それにしてもヘレン役のサラ・グリーンが本当に可愛かった…。彼女になら生卵をぶつけられても仕方ない気がする。そして弟・バートリーはスクリプトを読んだだけの段階では「なんだこのアホは…」としか思っていなかったのだが、舞台の上の彼は許せる可愛さのアホだった。25歳とは思えない少年らしさである。
【その他、気になったこと】
(1)謎なのが、「夢の島イニシュマン」という邦題。かつて文学座がこの題で上演したらしいが、ビリーが夢見て渡ったのはイニシュモア島で、彼が住んでいるのがイニシュマン島だ。「夢の島イニシュモア」ではないのか…?
日本版の戯曲を読んだことがないので分からないのだが、どういう意図でこの邦題にしたのだろう。気になる。
(2)終わりの方でとても悲しく切ない場面があるのだが、事前にスクリプトを読んでいない人は主人公が何をしているのか理解できるのだろうか?
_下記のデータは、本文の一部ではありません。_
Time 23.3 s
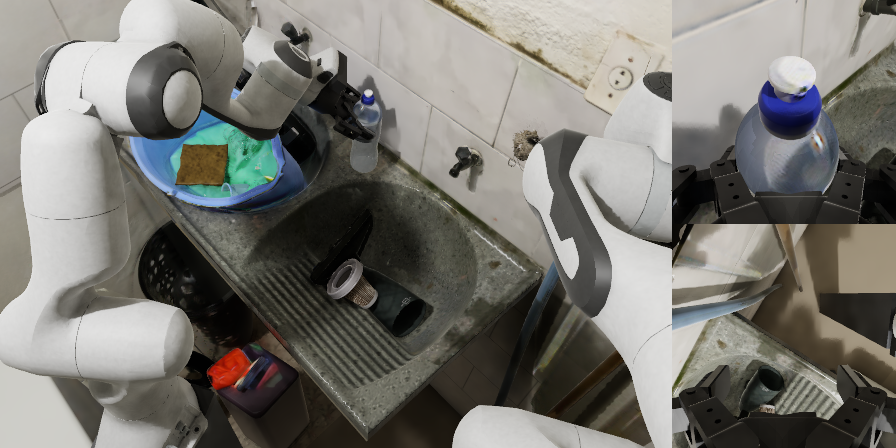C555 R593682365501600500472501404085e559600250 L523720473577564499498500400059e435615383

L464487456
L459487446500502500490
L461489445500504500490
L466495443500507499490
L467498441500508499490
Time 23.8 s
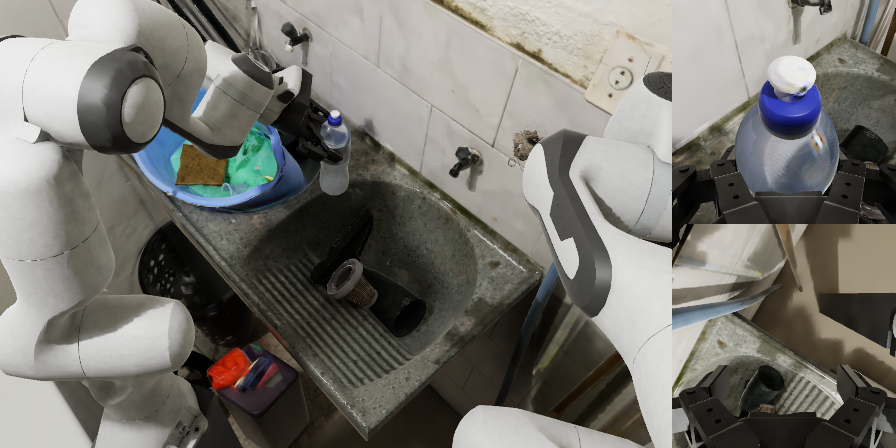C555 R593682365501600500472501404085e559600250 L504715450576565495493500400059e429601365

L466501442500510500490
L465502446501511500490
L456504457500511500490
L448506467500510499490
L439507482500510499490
と心配するところがあった。前方の近い距離から観ている人は分かると思うが、勘の悪い人がバルコニーあたりから観ていたら「…?」というハテナ頭のまま終わらないだろうか。やはり観る席は大事である。
【SD情報】
劇場を出て左側すぐ横にあり、終演時にはすでにファンが列をなしているので分かりやすかった(スター目当てで公演が終わる前から並んでいる人もいるようだ)。混み合ってはいたが特に警備が厳重というほどでもなく、ダニエル・ラドクリフは気さくにサインと写真撮影に応じていた。ただし時間制限があるので全員にではない。彼が出て行く前後にバートリー役のコナー・マクニール(?)やヘレン役のサラ・グリーンらも出てきたが、ダニエル待ちのファンが邪魔でなかなか近づけないので、特に彼目当てで待つのでなければ少し離れた場所で待機してもよいのでは。ケイトとアイリーンは仲良さそうに(特に追われることもなく)普通に道路を歩いて去っていった…。
【おまけ】
休憩中、席でぼーっとしていると隣席の男性(30~40代くらい)に「面白い?」と訊かれた。「はい、面白いし笑えます。でもアイルランドのアクセントなので聞き取るのがとても難しいです」と(前日とまったく同じことを)答えたところ、しばし雑談するはめに。彼はアイルランド人でニューヨーク&シカゴを旅行しているのだそうだ。化学薬品等のセールスをしていて、イニシュマンやイニシュモア、イギリスなどへもよく出張するのだという。ニューヨークにはアイルランドからの移民が多く、小舟で大西洋をわたろうとして命を落とした者も少なくないのだというようなことも語ってくれた。彼の喋る英語は別に聞き取りにくくないのだが、何が違うのかよくわからない…。何にせよ、アイルランドの芝居を見ていると知らない人に話しかけられるということがわかった。たぶん、この小さいアジア人の女がアイルランドの話を理解できるのか?と心配されるのだろう。